Tiffany Whitfield, left, the daughter of Ruth Whitfield, and Tiffany's daughters Laurell Roberston and Lauren Gibson, become emotional during a press conference in Buffalo, N.Y. May 16, 2022, in which family members, along with civil rights attorney Benjamin Crump spoke about Ruth Whitfield, one of ten people killed in the shooting at a Buffalo supermarket on Saturday.

Gendron, who was 18 at the time of his assault, found a like-minded community on the web, and posted his own bigoted screed before driving to Buffalo from his Broome County home where, clad in body armor, he wielded an AR-15 and went on the two-minute killing spree that he broadcast live. The video continues to survive on the web, and Gendron has even been praised by racists across the globe.

He targeted the Tops in the east side of Buffalo because it was, his research showed, surrounded by a predominantly Black neighborhood.

"We heard a lot about justice today," Whitfield said after the plea and a news conference with city and law enforcement officials. "... There is no justice unless we talk about what facilitated these murders."

Buffalo police have explained how Gendron, upon seeing a multitude of police respond within minutes of his first shots, apparently realized he was outgunned and surrendered peacefully. But to the victim families his arrest, when compared with some unarmed Black youth who were killed in police confrontations across the country, is telling.

The families admitted that they chafed when they saw Gendron in court, his hair cut neatly for his plea as if he were just another white teenager.

Geraldine Talley, 62, of Buffalo was one of 10 people killed at Tops Friendly Markets on Jefferson Avenue in Buffalo on May 14, 2022.
Geraldine Talley, 62, of Buffalo was one of 10 people killed at Tops Friendly Markets on Jefferson Avenue in Buffalo on May 14, 2022.

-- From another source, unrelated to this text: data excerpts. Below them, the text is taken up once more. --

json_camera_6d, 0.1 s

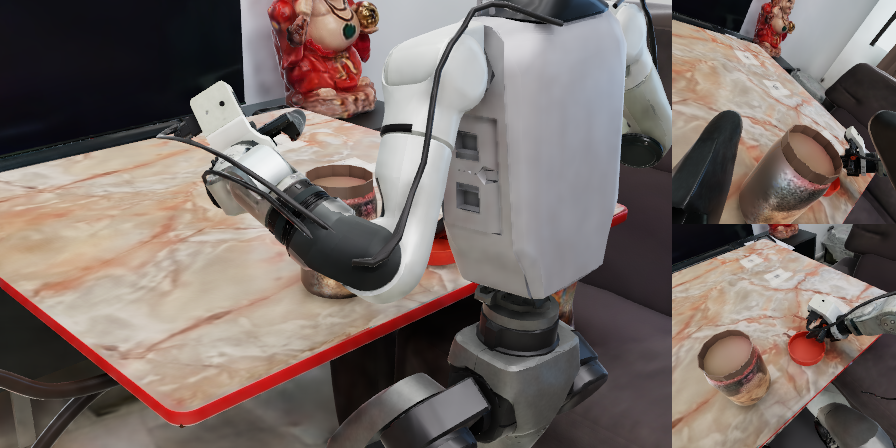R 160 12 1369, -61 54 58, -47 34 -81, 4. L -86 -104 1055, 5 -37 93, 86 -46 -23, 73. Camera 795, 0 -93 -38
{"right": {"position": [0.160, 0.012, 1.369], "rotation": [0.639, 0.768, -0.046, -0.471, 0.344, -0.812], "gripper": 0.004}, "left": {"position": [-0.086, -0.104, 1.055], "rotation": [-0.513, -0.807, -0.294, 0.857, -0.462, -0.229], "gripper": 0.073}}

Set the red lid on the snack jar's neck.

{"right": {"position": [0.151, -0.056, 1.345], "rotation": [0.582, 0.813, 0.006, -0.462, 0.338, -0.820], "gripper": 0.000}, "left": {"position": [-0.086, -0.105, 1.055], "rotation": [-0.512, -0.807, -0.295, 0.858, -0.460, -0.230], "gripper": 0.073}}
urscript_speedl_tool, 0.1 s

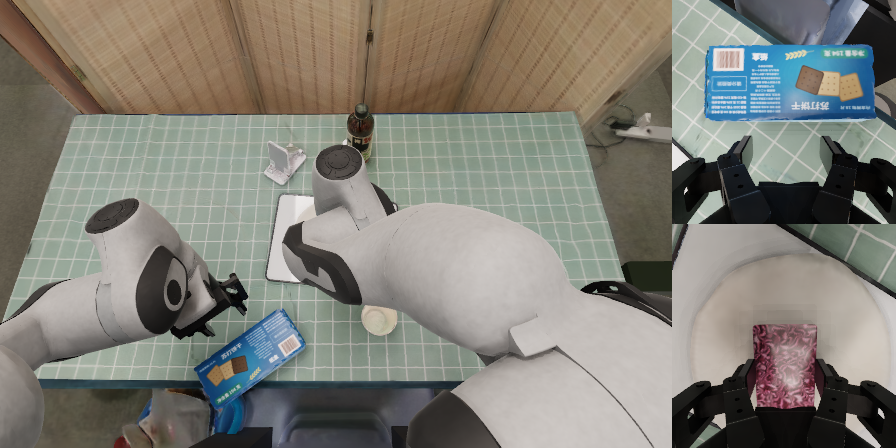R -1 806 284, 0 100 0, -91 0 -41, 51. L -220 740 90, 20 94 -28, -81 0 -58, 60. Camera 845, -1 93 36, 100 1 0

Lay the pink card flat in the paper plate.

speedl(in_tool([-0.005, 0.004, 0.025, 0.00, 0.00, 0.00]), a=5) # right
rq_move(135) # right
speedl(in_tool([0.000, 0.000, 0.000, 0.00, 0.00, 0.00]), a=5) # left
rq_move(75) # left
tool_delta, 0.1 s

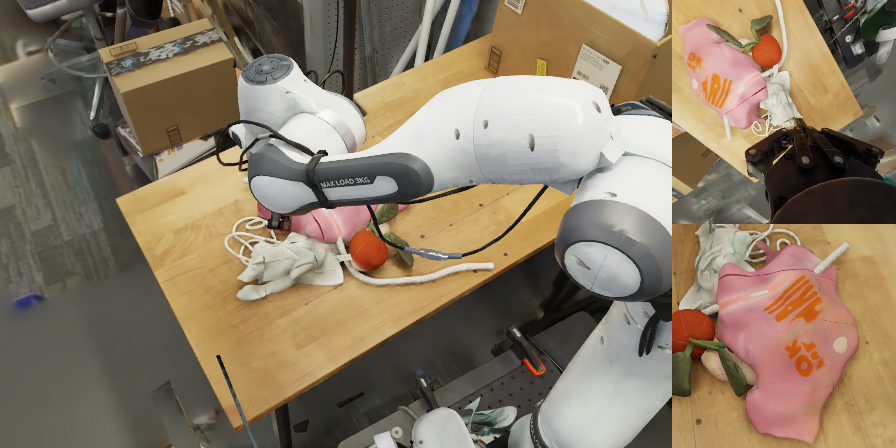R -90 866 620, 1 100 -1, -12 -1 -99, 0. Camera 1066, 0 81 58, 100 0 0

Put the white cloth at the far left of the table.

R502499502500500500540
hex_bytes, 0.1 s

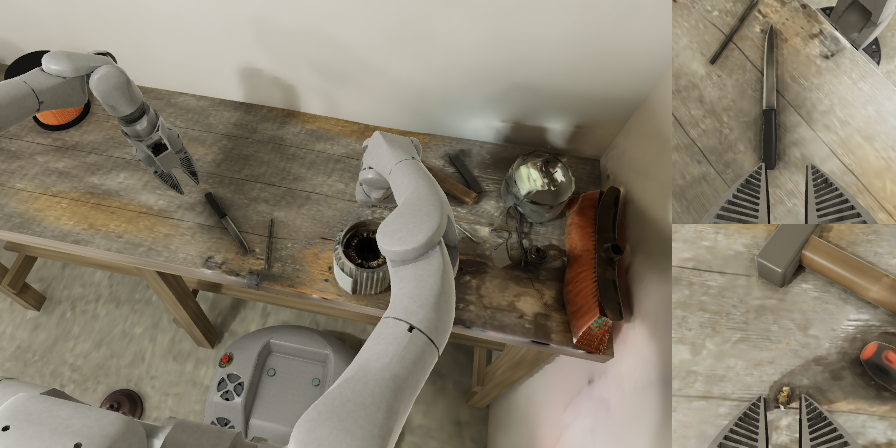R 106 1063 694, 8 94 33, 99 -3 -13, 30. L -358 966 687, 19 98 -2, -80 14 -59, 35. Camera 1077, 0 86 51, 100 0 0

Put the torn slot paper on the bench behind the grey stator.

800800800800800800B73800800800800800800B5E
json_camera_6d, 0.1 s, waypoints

"I have a lot of anger," said Mark Talley, whose mother, Geraldine Talley, was murdered in the Tops. "... I was angry that he didn't have to look at the families' faces," he said of Gendron, whose back was to the families in court.

Talley, a 33-year-old muscular and tall Black man, said he is too often seen as a threat by many, simply because of his race. He said he does not believe he would have survived had he engaged in similar crimes and "the roles were reversed."

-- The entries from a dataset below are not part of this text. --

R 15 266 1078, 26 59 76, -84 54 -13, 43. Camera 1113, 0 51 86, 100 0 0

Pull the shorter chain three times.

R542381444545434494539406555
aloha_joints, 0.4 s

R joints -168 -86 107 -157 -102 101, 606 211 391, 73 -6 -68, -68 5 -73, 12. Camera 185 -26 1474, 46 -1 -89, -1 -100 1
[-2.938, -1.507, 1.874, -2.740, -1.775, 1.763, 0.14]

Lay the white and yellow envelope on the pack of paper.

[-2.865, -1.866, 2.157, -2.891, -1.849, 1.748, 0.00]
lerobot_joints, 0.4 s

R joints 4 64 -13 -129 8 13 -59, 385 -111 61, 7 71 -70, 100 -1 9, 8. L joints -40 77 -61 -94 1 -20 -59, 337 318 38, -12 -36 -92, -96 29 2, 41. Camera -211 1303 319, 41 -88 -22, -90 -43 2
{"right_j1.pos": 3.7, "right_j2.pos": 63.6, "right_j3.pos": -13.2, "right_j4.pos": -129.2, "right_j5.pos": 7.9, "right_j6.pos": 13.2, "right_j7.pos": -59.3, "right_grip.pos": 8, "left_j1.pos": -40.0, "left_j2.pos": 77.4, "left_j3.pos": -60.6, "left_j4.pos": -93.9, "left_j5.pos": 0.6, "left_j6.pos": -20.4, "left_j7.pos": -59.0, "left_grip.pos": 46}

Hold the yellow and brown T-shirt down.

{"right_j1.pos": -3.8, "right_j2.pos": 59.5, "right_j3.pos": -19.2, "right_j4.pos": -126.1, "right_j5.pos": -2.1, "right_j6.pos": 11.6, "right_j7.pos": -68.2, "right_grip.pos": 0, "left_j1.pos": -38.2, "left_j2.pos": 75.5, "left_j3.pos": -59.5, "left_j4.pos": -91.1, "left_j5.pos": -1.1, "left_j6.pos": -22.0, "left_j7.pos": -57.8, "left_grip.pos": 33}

"This man got politely escorted out of Tops," Talley said.

Benjamin Crump, a well-known civil rights lawyer representing some of the families, said at the news conference that Gendron succeeded in some of his stated aims: He killed Black people, he survived, and he wanted his proclaimed "manifesto" to receive attention.

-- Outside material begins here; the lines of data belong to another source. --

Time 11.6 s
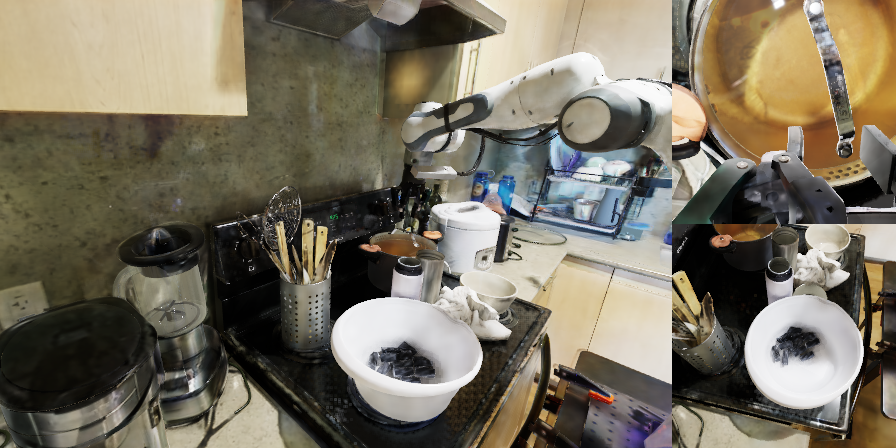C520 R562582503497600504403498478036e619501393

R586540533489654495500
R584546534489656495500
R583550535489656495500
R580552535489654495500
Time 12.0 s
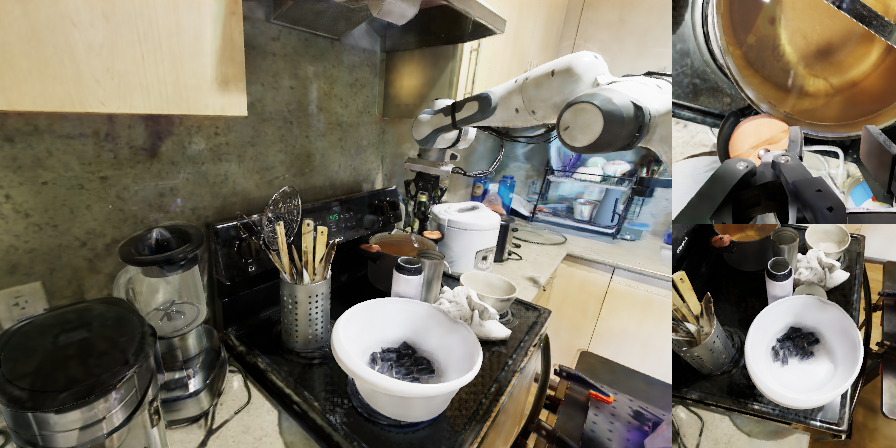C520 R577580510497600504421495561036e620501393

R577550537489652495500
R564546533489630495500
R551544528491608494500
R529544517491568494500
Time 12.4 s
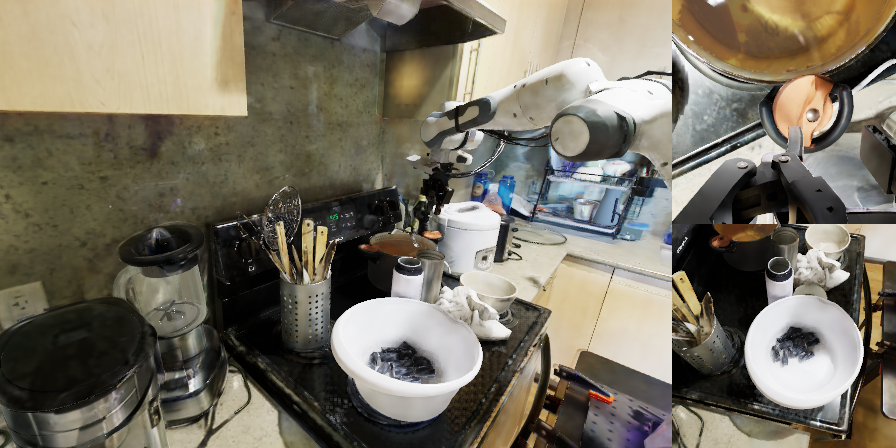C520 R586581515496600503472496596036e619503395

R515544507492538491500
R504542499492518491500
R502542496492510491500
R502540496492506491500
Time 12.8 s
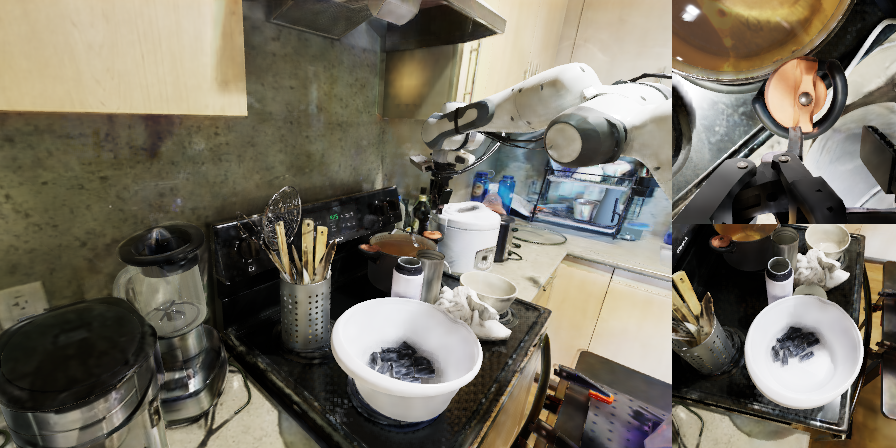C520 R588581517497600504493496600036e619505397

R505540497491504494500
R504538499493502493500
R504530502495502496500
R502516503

"This is a step in the right direction in a journey for justice," Crump said, adding that the families find it "painful that the goals (Gendron) has set out, he accomplished."

Crump, Buffalo lawyer Terrence Connors, and attorney Ken Abbarno, a Buffalo native, are representing several families. They are eyeing litigation against social networks that have been platforms for the the video and the pre-massacre gathering grounds of racists, as well as gun manufacturers and those who allowed the conversion of a legal semi-automatic rifle in New York into an illegal one through the magazines Gendron purchased out of state.

"There will be accountability and it will be more than one chapter of accountability," Connors said Monday.

Said Crump, "It was a lot of other people who loaded that gun."